Todo mundo disfruta de la cena de Navidad. Yo no.
Aún así me encuentro aquí, en uno de los tantos lugares que mis padres han
dispuesto alrededor de la mesa que compraron hace unos días sólo para esto.
Nunca he entendido el fanatismo exagerado que tiene
la gente por llegar tarde. Lo peor, me parece, es que todos lo han
naturalizado. Se citan a una hora para llegar treinta minutos después. Ésas son
mamadas.
La cita era a las 8:30. La primera en tocar la
puerta fue la Tía María José, 8:56 se oyeron los tres golpes de sus nudillos.
Pasó con un gran panqué entre sus manos, dijo haberlo cocinado en la tarde.
9:04 se escuchó otro golpeteo. Mi padre abrió la
puerta, creí que sería otra tía. No fue así. Una fila de viejos conocidos
estaba entrando para mi sorpresa. Se trataba de mis mejores amigos de la
universidad. Mi madre los contactó y los invitó a cenar con nosotros. Desde que
abrió su Facebook se la pasa comentando y conversando con mis “amigos”
cibernéticos.
Así que aquí estaban cuatro personas, individuos
que venían tanto a la casa que en algún punto se volvieron como de la familia.
Hace casi un año que no los veía, ni siquiera había platicado con ellos.
Uriel, Sandra, Grecia y Adrián estaba sonrientes.
Comenzaron a hacer chistes que sólo ellos entendían. Supe que en todo este
tiempo ellos se habían frecuentado entre sí. Yo ni enterado.

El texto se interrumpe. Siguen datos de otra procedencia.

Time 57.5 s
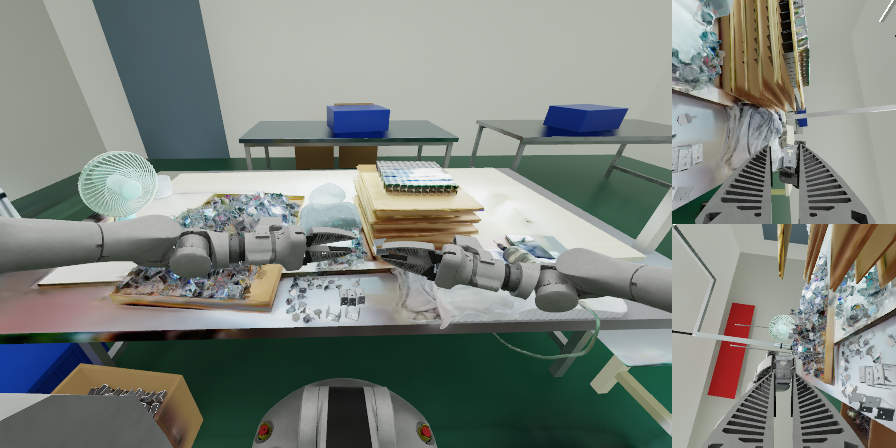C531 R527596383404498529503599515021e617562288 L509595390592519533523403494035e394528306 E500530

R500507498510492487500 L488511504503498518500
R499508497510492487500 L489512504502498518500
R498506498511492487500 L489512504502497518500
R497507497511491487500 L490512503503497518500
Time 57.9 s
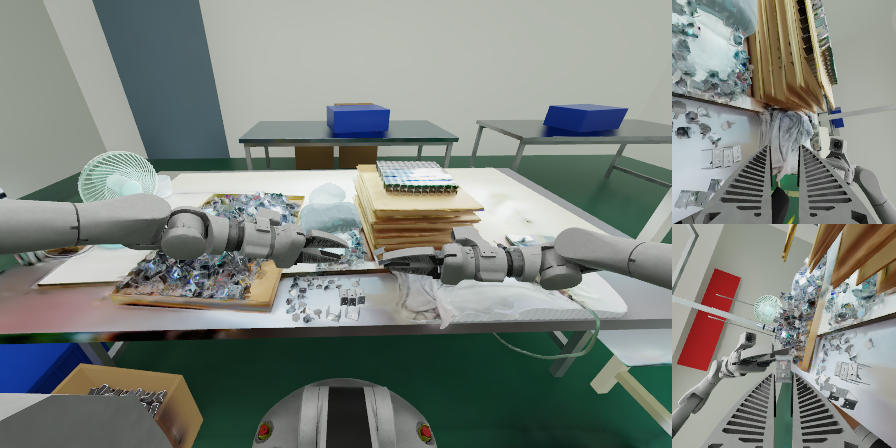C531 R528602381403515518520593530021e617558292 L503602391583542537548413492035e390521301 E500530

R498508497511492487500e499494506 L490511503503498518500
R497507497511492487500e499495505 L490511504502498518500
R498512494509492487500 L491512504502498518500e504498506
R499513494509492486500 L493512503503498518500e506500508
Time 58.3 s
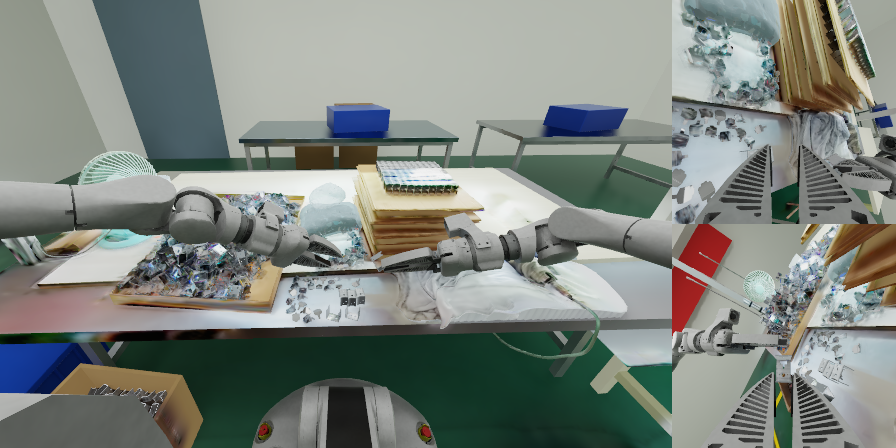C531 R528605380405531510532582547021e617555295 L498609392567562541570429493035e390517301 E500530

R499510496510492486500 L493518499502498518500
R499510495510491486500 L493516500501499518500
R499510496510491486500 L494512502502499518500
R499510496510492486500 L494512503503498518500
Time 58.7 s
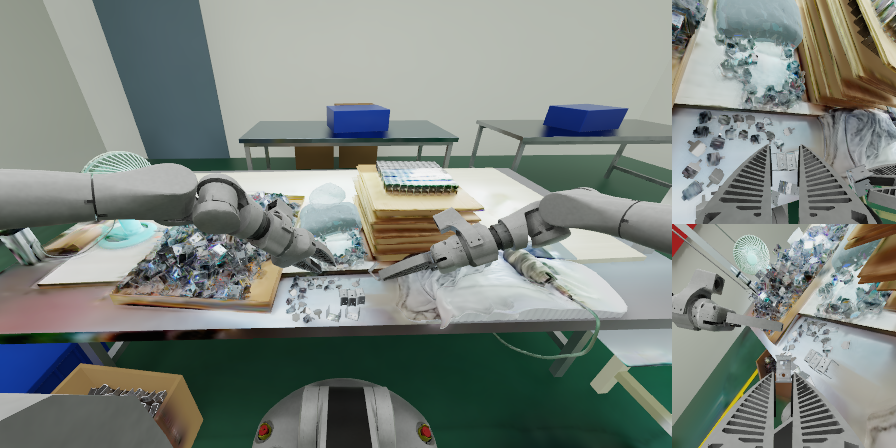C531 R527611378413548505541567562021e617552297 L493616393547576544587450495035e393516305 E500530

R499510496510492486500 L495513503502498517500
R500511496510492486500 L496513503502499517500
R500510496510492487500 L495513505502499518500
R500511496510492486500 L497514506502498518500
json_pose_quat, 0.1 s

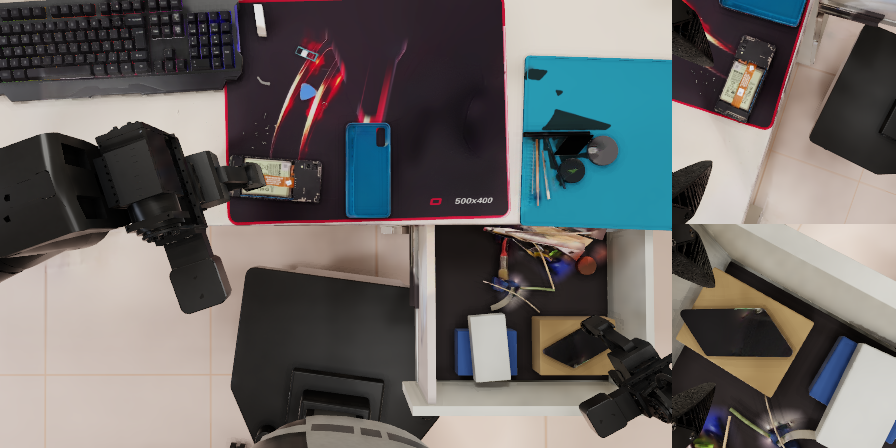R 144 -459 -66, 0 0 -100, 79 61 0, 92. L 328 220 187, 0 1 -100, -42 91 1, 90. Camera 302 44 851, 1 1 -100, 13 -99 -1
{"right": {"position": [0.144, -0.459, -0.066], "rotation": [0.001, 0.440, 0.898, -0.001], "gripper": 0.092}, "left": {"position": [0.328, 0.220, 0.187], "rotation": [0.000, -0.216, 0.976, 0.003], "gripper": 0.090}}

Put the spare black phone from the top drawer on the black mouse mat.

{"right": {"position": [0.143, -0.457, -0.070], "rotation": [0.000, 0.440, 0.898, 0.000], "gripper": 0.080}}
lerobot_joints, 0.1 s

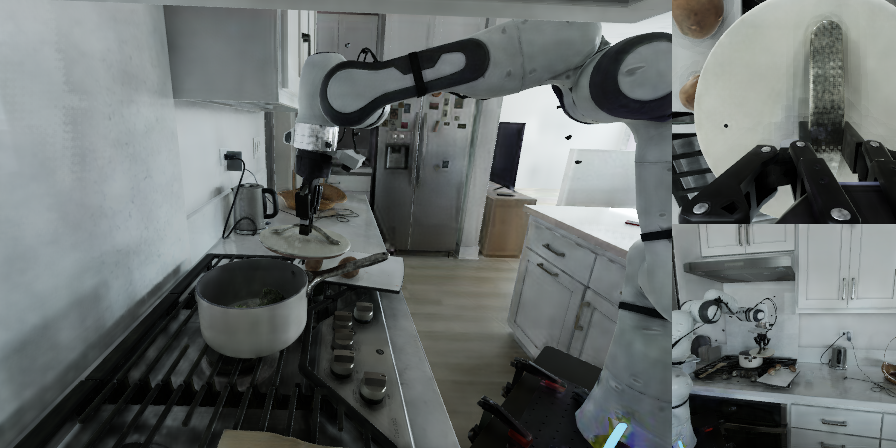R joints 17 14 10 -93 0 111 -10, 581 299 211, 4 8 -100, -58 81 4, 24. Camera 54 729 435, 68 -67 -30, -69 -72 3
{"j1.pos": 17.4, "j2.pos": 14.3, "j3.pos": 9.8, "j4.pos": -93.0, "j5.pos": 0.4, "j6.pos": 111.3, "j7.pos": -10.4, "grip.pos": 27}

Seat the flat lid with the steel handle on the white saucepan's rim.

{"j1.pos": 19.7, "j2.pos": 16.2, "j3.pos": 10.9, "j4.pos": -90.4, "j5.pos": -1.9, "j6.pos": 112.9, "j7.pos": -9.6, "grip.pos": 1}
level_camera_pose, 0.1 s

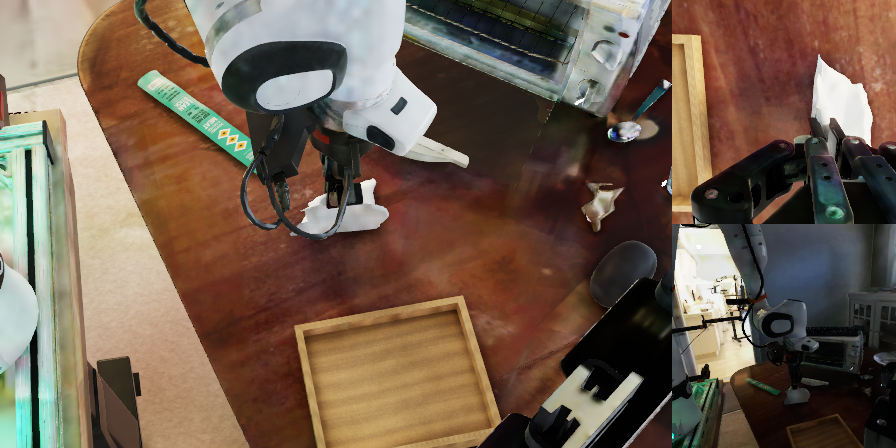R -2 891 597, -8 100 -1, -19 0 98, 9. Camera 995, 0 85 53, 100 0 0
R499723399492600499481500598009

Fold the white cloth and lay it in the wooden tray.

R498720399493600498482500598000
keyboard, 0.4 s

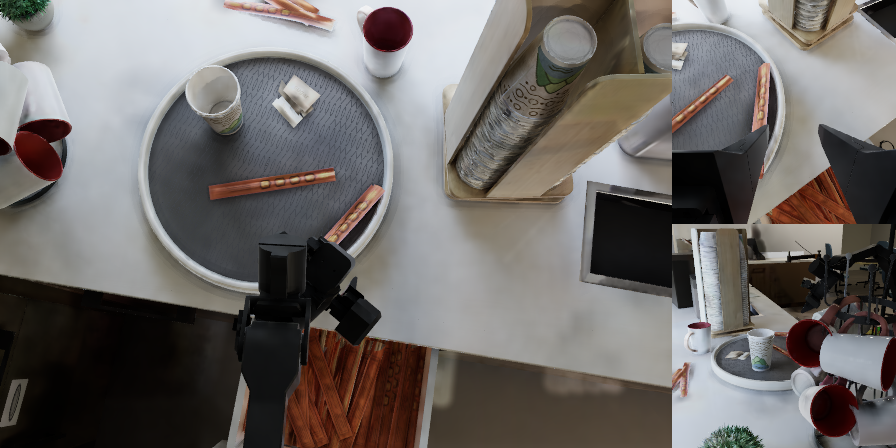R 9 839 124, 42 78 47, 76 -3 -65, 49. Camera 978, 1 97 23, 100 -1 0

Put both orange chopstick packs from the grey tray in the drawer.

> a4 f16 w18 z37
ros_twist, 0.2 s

9:09 llegó la última parvada. El tío Víctor, su
hermana Gloria, su esposa Griselda y su hija Jannette. Hacían acto de presencia
hablando como urracas. Jannette en especial tiene un timbre de voz muy
castrante, agudo, molesto. Lo sacó a su madre; si a mi tía Gris la he querido
golpear por su hablar, a mi prima le cortaría la lengua.

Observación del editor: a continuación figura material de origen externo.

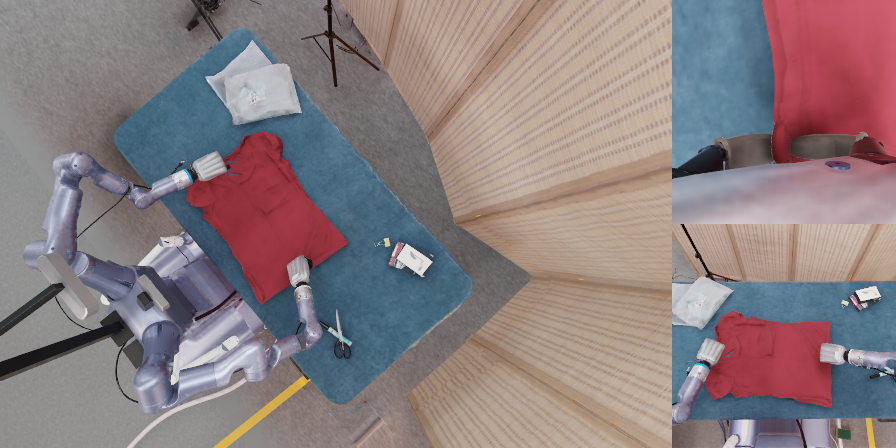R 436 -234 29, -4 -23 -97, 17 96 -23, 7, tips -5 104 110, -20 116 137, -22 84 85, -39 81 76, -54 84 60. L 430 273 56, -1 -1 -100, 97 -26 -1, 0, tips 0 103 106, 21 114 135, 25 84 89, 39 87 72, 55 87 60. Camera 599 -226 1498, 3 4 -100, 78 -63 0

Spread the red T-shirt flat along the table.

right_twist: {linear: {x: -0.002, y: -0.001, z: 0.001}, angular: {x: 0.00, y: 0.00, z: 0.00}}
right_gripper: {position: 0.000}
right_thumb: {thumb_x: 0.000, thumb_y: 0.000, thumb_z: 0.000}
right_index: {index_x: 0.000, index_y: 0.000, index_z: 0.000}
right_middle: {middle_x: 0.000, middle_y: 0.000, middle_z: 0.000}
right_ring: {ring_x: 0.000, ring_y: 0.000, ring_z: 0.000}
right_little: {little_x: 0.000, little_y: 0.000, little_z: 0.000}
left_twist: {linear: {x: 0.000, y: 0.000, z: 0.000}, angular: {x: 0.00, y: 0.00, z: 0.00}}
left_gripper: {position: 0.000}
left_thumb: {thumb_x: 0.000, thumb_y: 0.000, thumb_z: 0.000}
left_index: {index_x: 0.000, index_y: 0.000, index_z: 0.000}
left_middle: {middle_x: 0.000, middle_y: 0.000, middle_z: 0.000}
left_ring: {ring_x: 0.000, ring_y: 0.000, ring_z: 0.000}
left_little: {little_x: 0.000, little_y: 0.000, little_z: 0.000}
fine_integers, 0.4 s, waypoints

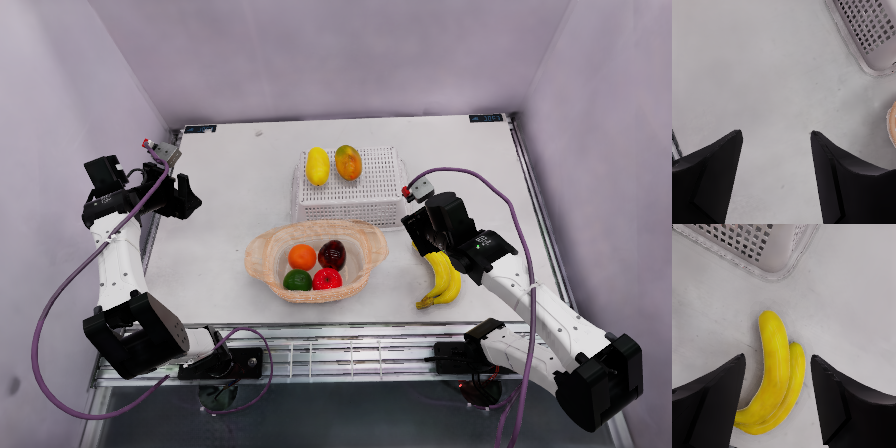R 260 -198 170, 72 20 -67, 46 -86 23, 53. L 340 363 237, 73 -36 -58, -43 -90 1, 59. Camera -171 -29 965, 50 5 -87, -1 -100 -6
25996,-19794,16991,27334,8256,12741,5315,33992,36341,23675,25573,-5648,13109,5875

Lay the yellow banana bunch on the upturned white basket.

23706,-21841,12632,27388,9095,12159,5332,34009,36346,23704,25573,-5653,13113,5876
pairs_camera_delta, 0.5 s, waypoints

No sé a qué hora mis tías y mis amigos se pusieron
a platicar. Presenciaba la fusión de estos grupos de personas que, hasta antes,
permanecían separados, sin conocerse.
A mi familia la conozco bien. A mis amigos ya no.
En sus conversaciones noto palabras que no solían decir, sus cuerpos escupen
expresiones exageradas que antes no hacían. Han cambiado para mal.
Adrián cada vez se vuelve más puto. Uriel es un
hombre que adora la narcocultura, un pendejo. Sandra se ha convertido en una
presumida, dice que sus padres pusieron una boutique que les ha ayudado mucho.
Grecia se ha destapado como una zorra; puedo verlo en sus labios, ese rojo es
labial de puta, sus piernas ahora las presume como trofeos, pero su cintura y
su vientre cada vez ganan más volumen, todos lo notamos al verle el cuerpo con
atención como consecuencia de la mirada caliente que lanzó el tío Víctor a sus
nalgas.
Sus risas me desesperan, las bromas que se hacen no
tienen ningún sentido para mí. Carcajean mientras ven las pantallas de sus teléfonos
inteligentes. Parecen hablar de memes y videos que ven en Internet. Sería mejor
si hablaran de las noticas que ven en la televisión, o ya de perdida del beisbol
que ven ahí mismo.
A nadie en esta mesa, más que a mí, le gusta patear
el balón de fut. Extraño los años de mi infancia en que salía con el resto de
los niños vecinos a patear una pelota en la calle aunque fuera Noche Buena.
Desearía que Pablo y Romeo, mis dos más viejos amigos en la vida, dados gracias
al balompié callejero, nunca se hubieran ido. Que Pablo no se casara y se
mudara a Guadalajara con su mujer. Que Romeo no se hubiera ido a trabajar a la
frontera, donde lo tratan como perro haciéndolo creer que así es la vida allá a
cambio de no mucho dinero.
Desearía que nada de eso hubiera pasado para, en
este preciso momento, salir corriendo a patear un balón. Desearía no haber arriesgado
mis piernas en aquella jugada del partido en la final, donde uno de los rivales
lastimó mis rodillas haciendo un daño irreversible. Mis extremidades y su
movilidad ausente que hoy me obligan a estar aquí, en medio de animales
ruidosos que seguramente se burlan de mi silla de ruedas mientras dibujo una
hipócrita sonrisa como respuesta con
este panqué de mierda entre mi boca.